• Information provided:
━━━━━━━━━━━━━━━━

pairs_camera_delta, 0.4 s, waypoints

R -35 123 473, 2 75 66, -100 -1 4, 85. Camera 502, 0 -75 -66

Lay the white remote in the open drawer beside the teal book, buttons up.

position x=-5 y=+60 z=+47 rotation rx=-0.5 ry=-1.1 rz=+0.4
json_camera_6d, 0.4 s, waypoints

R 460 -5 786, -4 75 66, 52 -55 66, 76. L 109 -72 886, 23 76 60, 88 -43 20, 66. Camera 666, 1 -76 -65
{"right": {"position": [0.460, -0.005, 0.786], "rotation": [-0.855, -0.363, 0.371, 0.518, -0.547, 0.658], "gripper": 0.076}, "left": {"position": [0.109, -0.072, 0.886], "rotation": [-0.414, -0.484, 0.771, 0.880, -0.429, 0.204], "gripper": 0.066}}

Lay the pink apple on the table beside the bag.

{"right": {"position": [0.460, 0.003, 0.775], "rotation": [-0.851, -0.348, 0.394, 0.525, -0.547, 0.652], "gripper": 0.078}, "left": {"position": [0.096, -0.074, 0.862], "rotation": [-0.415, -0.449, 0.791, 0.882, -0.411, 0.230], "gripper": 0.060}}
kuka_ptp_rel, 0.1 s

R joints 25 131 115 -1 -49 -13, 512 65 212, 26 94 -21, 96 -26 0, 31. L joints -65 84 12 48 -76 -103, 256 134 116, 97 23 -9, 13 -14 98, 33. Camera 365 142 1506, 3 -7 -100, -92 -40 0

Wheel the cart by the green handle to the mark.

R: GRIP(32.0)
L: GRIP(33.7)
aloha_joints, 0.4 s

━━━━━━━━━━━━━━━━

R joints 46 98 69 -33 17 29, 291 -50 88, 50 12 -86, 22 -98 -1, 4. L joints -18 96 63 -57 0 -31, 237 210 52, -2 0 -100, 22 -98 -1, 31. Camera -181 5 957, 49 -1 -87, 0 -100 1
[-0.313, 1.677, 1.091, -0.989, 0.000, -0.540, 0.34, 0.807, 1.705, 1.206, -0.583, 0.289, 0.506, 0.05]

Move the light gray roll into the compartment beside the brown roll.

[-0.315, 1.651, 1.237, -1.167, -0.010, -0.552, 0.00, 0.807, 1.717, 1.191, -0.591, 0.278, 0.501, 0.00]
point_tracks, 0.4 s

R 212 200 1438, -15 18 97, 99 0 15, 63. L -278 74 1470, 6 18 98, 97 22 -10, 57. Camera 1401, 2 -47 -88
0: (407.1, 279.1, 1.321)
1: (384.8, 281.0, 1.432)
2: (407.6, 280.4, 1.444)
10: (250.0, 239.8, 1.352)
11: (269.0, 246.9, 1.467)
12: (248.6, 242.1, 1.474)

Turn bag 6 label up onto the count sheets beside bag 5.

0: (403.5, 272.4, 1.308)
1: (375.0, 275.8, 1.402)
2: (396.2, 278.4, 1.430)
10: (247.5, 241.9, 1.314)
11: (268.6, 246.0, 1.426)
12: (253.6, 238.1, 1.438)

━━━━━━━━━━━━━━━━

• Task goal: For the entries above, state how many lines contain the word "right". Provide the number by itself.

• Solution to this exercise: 2